Æthelred came to the English throne under a pall of mistrust. Æthelred was the second son of King Edgar, but Edgar’s reign is somewhat of a black-hole for historians due to the scant attention the few surviving sources give it. Historians have interpreted this as showing his 16-year reign was remarkably peaceful and stable – there was a marked down-turn in Viking raiding, and although King Edgar and his brother Eadwig at one point wholly partitioned the Kingdoms of Wessex and Mercia, the Kingdom was apparently peacefully reunited. Some have even ventured that King Edgar marked the high-point of Anglo-Saxon society. But this apogee would not last. Edgar failed to assure a smooth transition of power, and the landed Anglo-Saxon magnates were deeply split between his two sons: the fourteen-year old Edward and Æthelred, four years his junior. Though Edward was Edgar’s undisputed eldest son, and he initially acceded to the throne without challenge, his assent was not unanimous. He was prone to wild and violent outbursts, and unpredictable and alienating behaviour – an opposition quickly formed around Æthelred as an alternative candidate.
Murder of a Brother
Things came to a head in 978 CE, when Æthelred’s retainers murdered the young King Edward. Æthelred himself was still only 12 years of age at the oldest, and so cannot be assigned much responsibility for the maneuvering which resulted in his accession – Anglo-Saxon writers have been quick to blame Aethelred’s mother Queen Ælfthryth, but historians are wary that this plays into ‘scheming woman’ tropes that were the common saw of misogynist ecclesiastical writers. But nevertheless, the seizure of power by Æthelred’s faction was widely seen as a shocking and unprincipled action which deeply tarnished the legitimacy of the throne. Whilst Anglo-Saxon society was deeply violent, such a naked and un-Christian power-grab was unseemly and uncomfortable.

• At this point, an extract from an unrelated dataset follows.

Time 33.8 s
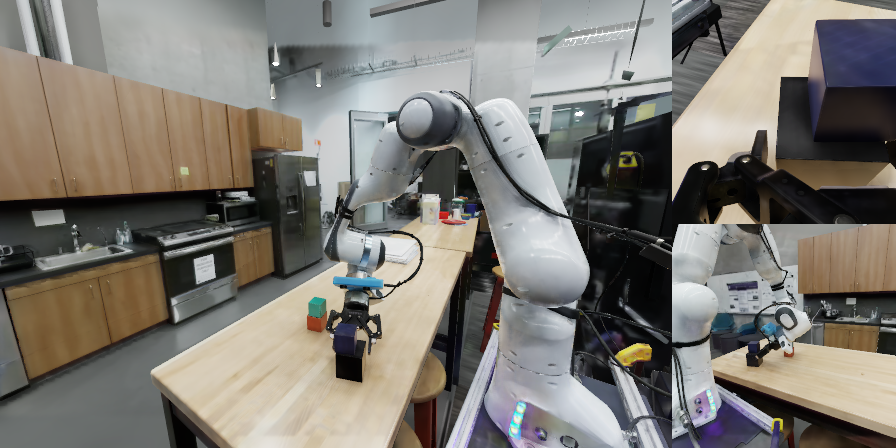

But Ethelred the Unready did not inherit a broken Kingdom in deep crisis: his father’s reign had been peaceful and prosperous. The Viking invasions that had defined the last century had slackened, and all of England from the Lowlands of Scotland to the tip of Cornwall was (fairly) unified behind the Kings of the House of Wessex. The pause in Viking raiding and the ensuing political stability meant that England’s wealth was growing, with new monasteries founded by the Late Anglo-Saxon Kings, flourishing fortified burhs and growing trading wealth driven by Anglo-Saxon craftsmanship. Areas of the former Danelaw remained northward-looking, maintaining strong trading and social relationships with Scandinavia, but the wealth created by these links now flowed into the coffers of English rulers.
Danes And Normans
But there were rumblings of future problems. Starting from 980 CE, small Danish raids began to take place on the eastern coast of England. These have been linked to the Christianizing efforts of King Harald Bluetooth: Vikings who refused to convert were sometimes exiled, or left voluntarily of their own accord – and England was a tempting target for raiding. These exiled Danes found a home-away-from-home at the court of Duke Richard of Normandy. The Normans were the cousins of the Scandinavian Vikings, having originally been Vikings who had been bought off with the grant of an area on the north coast of France – and so were more than happy to host the exiled Danes.
Although these raids themselves had little impact on England, they did bring about the first known diplomatic dispute between England and Normandy, with the English court outraged that they were giving safe harbor to the raiders. This diplomatic issue was smoothed over in 991 CE, with the signing of a treaty brokered by the Pope between King Æthelred and Duke Richard, one of King Æthelred’s few diplomatic successes. The episode closed uneventfully with the Pope delivering a rebuke to Duke Richard for giving shelter to pagan bandits – but it does mark the first time that the Normans and the English became entangled, in an inescapably interconnected Europe.
The Vikings Escalate
However, unlike the peace of the previous decades, these Vikings were not to be dissuaded so easily. That same year, a large force of Vikings sacked the coastal town of Ipswich before sailing inland up the River Blackwater. We are fortunate that there is an Anglo-Saxon epic poem which describes (a possible version of) the following events. According to the untitled poem, known to scholars as The Battle of Maldon, the Anglo-Saxon nobility was split over the best course of action toward the new Viking menace: one camp who favored an all-out defense of the realm in the manner of King Alfred, and those who sought to use the great wealth of the Kingdom to simply pay off the Vikings. The Ealdorman of Essex named Byrhtnoth was very much of the former: he raised the East Saxon fyrd, and met the Vikings in the field near the village of Maldon.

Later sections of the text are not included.